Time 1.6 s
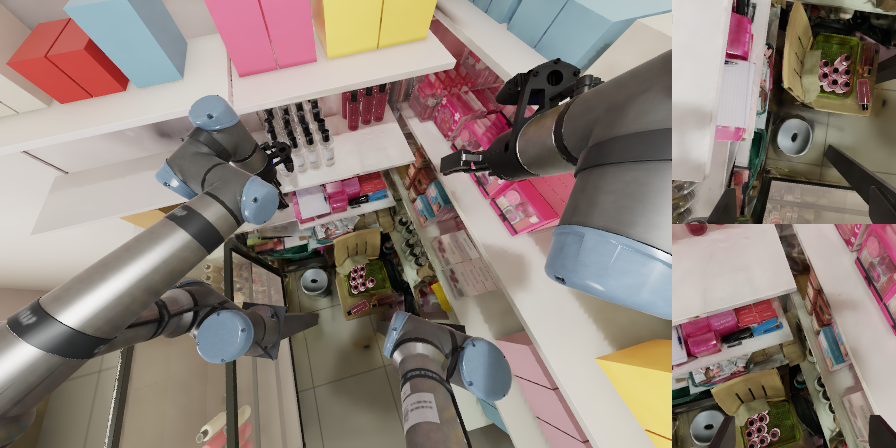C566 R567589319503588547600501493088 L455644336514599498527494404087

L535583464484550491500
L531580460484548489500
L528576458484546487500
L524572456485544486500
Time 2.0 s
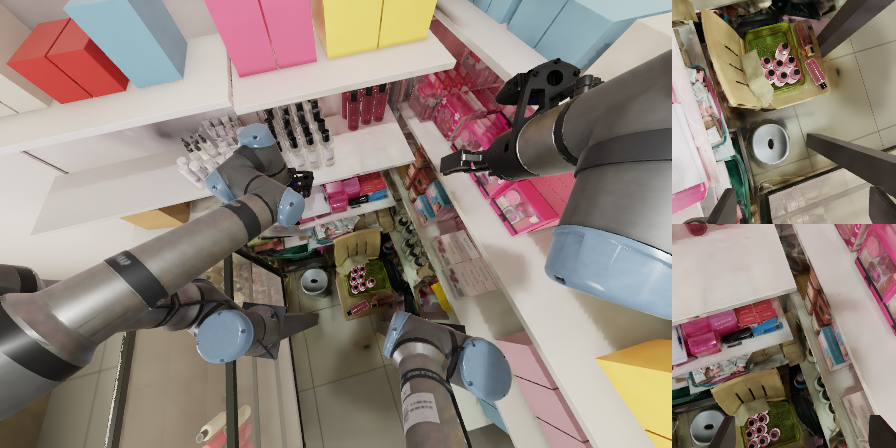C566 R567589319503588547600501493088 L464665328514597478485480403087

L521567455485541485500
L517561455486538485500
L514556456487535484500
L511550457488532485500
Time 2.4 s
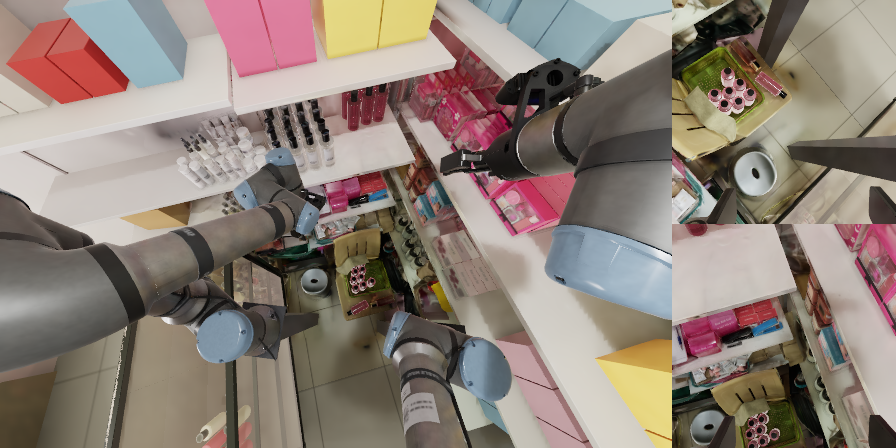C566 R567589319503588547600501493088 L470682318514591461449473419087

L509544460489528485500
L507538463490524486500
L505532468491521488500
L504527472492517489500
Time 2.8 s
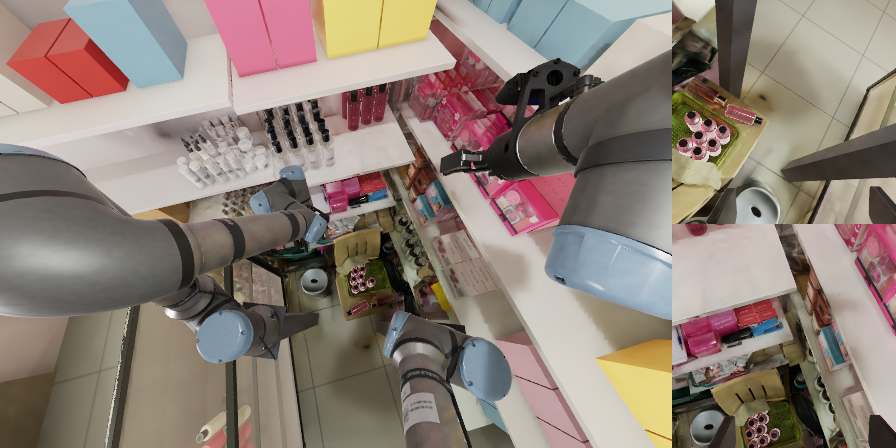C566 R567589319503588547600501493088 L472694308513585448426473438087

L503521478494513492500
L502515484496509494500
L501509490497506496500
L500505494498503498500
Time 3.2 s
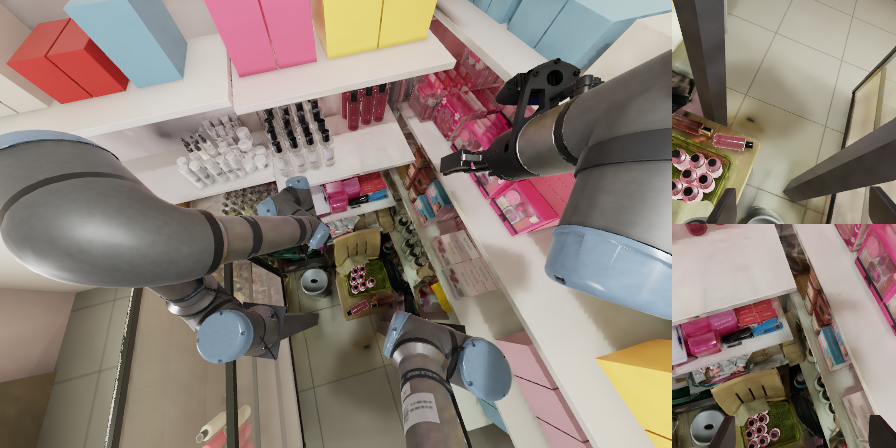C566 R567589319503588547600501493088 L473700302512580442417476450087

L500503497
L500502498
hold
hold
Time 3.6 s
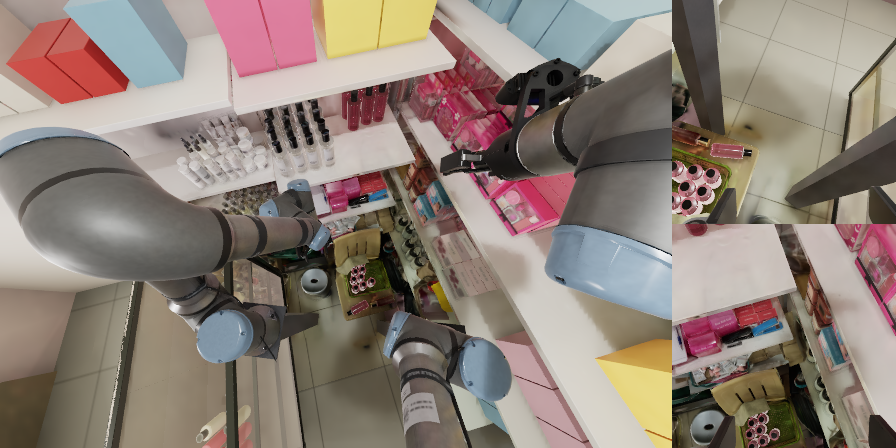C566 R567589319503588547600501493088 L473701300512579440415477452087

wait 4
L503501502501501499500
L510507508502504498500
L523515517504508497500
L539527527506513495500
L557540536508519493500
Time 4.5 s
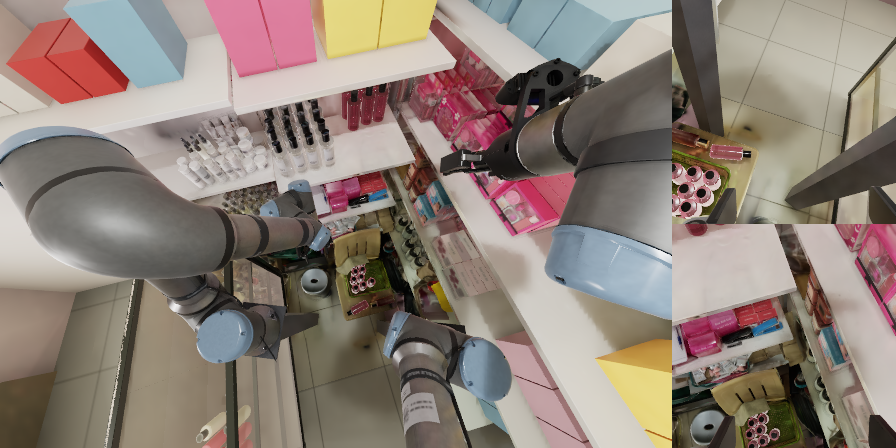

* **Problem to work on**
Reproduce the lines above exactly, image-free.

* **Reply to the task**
Time 1.6 s
C566 R567589319503588547600501493088 L455644336514599498527494404087

L535583464484550491500
L531580460484548489500
L528576458484546487500
L524572456485544486500
Time 2.0 s
C566 R567589319503588547600501493088 L464665328514597478485480403087

L521567455485541485500
L517561455486538485500
L514556456487535484500
L511550457488532485500
Time 2.4 s
C566 R567589319503588547600501493088 L470682318514591461449473419087

L509544460489528485500
L507538463490524486500
L505532468491521488500
L504527472492517489500
Time 2.8 s
C566 R567589319503588547600501493088 L472694308513585448426473438087

L503521478494513492500
L502515484496509494500
L501509490497506496500
L500505494498503498500
Time 3.2 s
C566 R567589319503588547600501493088 L473700302512580442417476450087

L500503497
L500502498
hold
hold
Time 3.6 s
C566 R567589319503588547600501493088 L473701300512579440415477452087

wait 4
L503501502501501499500
L510507508502504498500
L523515517504508497500
L539527527506513495500
L557540536508519493500
Time 4.5 s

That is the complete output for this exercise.